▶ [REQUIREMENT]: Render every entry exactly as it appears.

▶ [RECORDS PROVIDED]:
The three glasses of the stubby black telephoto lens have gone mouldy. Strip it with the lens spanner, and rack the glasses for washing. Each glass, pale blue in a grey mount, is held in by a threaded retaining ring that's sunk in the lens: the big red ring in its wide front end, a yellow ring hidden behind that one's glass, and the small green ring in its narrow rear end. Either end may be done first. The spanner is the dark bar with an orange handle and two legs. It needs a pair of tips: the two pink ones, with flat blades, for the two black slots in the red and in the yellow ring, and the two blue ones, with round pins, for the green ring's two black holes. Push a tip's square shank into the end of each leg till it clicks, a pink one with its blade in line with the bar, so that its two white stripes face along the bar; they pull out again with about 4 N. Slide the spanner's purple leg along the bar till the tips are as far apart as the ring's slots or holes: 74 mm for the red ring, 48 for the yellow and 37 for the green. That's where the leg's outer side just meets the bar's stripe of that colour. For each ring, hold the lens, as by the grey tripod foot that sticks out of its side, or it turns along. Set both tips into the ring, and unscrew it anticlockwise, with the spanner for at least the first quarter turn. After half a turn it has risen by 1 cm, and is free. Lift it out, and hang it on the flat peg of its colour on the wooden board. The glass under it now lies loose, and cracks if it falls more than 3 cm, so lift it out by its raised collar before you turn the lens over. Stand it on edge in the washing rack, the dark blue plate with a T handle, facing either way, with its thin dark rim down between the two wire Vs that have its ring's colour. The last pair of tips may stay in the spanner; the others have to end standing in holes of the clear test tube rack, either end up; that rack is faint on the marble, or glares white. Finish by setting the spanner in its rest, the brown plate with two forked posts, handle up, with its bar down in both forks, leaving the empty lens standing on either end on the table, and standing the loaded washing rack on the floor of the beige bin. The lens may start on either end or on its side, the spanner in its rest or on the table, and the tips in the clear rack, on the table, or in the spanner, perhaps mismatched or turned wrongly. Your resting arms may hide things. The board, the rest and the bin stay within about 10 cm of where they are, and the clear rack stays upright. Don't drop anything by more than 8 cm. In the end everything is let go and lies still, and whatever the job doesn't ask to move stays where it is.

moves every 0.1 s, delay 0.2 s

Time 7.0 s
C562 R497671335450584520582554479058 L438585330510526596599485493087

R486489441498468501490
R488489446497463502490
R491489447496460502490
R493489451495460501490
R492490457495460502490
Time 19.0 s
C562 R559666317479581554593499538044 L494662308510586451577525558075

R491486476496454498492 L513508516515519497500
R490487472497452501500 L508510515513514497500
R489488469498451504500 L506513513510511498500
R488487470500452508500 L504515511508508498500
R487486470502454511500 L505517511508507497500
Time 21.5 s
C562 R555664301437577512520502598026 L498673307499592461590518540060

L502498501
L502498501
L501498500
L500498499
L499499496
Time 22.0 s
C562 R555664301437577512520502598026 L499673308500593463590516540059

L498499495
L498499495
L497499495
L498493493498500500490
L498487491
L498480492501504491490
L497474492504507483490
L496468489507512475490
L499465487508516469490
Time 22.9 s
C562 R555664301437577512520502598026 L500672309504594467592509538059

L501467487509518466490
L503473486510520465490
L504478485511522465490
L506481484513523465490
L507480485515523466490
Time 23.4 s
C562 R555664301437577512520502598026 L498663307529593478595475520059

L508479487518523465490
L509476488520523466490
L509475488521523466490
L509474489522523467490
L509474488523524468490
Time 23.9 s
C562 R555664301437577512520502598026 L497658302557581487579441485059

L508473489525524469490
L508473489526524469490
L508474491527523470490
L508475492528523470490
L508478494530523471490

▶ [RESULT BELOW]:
The three glasses of the stubby black telephoto lens have gone mouldy. Strip it with the lens spanner, and rack the glasses for washing. Each glass, pale blue in a grey mount, is held in by a threaded retaining ring that's sunk in the lens: the big red ring in its wide front end, a yellow ring hidden behind that one's glass, and the small green ring in its narrow rear end. Either end may be done first. The spanner is the dark bar with an orange handle and two legs. It needs a pair of tips: the two pink ones, with flat blades, for the two black slots in the red and in the yellow ring, and the two blue ones, with round pins, for the green ring's two black holes. Push a tip's square shank into the end of each leg till it clicks, a pink one with its blade in line with the bar, so that its two white stripes face along the bar; they pull out again with about 4 N. Slide the spanner's purple leg along the bar till the tips are as far apart as the ring's slots or holes: 74 mm for the red ring, 48 for the yellow and 37 for the green. That's where the leg's outer side just meets the bar's stripe of that colour. For each ring, hold the lens, as by the grey tripod foot that sticks out of its side, or it turns along. Set both tips into the ring, and unscrew it anticlockwise, with the spanner for at least the first quarter turn. After half a turn it has risen by 1 cm, and is free. Lift it out, and hang it on the flat peg of its colour on the wooden board. The glass under it now lies loose, and cracks if it falls more than 3 cm, so lift it out by its raised collar before you turn the lens over. Stand it on edge in the washing rack, the dark blue plate with a T handle, facing either way, with its thin dark rim down between the two wire Vs that have its ring's colour. The last pair of tips may stay in the spanner; the others have to end standing in holes of the clear test tube rack, either end up; that rack is faint on the marble, or glares white. Finish by setting the spanner in its rest, the brown plate with two forked posts, handle up, with its bar down in both forks, leaving the empty lens standing on either end on the table, and standing the loaded washing rack on the floor of the beige bin. The lens may start on either end or on its side, the spanner in its rest or on the table, and the tips in the clear rack, on the table, or in the spanner, perhaps mismatched or turned wrongly. Your resting arms may hide things. The board, the rest and the bin stay within about 10 cm of where they are, and the clear rack stays upright. Don't drop anything by more than 8 cm. In the end everything is let go and lies still, and whatever the job doesn't ask to move stays where it is.

moves every 0.1 s, delay 0.2 s

Time 7.0 s
C562 R497671335450584520582554479058 L438585330510526596599485493087

R486489441498468501490
R488489446497463502490
R491489447496460502490
R493489451495460501490
R492490457495460502490
Time 19.0 s
C562 R559666317479581554593499538044 L494662308510586451577525558075

R491486476496454498492 L513508516515519497500
R490487472497452501500 L508510515513514497500
R489488469498451504500 L506513513510511498500
R488487470500452508500 L504515511508508498500
R487486470502454511500 L505517511508507497500
Time 21.5 s
C562 R555664301437577512520502598026 L498673307499592461590518540060

L502498501
L502498501
L501498500
L500498499
L499499496
Time 22.0 s
C562 R555664301437577512520502598026 L499673308500593463590516540059

L498499495
L498499495
L497499495
L498493493498500500490
L498487491
L498480492501504491490
L497474492504507483490
L496468489507512475490
L499465487508516469490
Time 22.9 s
C562 R555664301437577512520502598026 L500672309504594467592509538059

L501467487509518466490
L503473486510520465490
L504478485511522465490
L506481484513523465490
L507480485515523466490
Time 23.4 s
C562 R555664301437577512520502598026 L498663307529593478595475520059

L508479487518523465490
L509476488520523466490
L509475488521523466490
L509474489522523467490
L509474488523524468490
Time 23.9 s
C562 R555664301437577512520502598026 L497658302557581487579441485059

L508473489525524469490
L508473489526524469490
L508474491527523470490
L508475492528523470490
L508478494530523471490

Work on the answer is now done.